The third limitation is the impossibility to capture the most recent publications in these last weeks when the COVID-19 outbreak was declared a pandemic by the World Health Organization. Although the replicability possibilities of the searches carried out are taken into account, it must be underlined that the WoS databases are constantly updated and expanded through works not previously contemplated too. WoS databases are updated not only by the most recent works but also by older ones. As a consequence, nowadays, if any researcher reproduces the same searches, the number of registers for these samples and the timespan will increase.

However, we are sure that more bibliometric analysis will be offered in this journal in the next months to follow this study.

Conclusions

From the beginning of 2020, when the COVID-19 pandemic created a global health emergency, the scientific community has concentrated its efforts to promote research on the disease from different parts of the world. Even if the coronavirus research has started many years earlier, only in the last period the number of scientific publications has increased significantly. Thanks to our bibliometric analysis, we have mapped an unknown territory until the moment, useful to determine the evaluation of coronavirus publications in the world and the principal characteristics of these scientific publications.

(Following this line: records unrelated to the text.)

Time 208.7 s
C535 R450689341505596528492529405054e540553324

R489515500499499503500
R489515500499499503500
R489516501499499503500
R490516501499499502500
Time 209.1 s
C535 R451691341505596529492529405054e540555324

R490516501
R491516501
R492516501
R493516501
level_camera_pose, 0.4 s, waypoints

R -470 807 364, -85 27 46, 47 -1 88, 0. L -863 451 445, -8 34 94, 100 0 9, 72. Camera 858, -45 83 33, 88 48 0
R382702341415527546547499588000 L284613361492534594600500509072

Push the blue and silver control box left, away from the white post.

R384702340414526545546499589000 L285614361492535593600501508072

We consider, observing the tendency of coronavirus publications, that science is moving rapidly to find solutions to international health problems but access to this knowledge by society is not so quick due to several limitations such as open access policies and corporate interests. Open science is the best way to face global emergencies as COVID-19 pandemic. International collaboration in research and open access to publications, two of their main characteristics, can contribute decisively in obtaining more rapid and effective results. This crisis shows the importance of these open science practices. This type of study allows us to imagine and build future scenarios for scientific collaboration, creating a “common vision” and scientific policy recommendations to improve the numbers of scientific collaboration.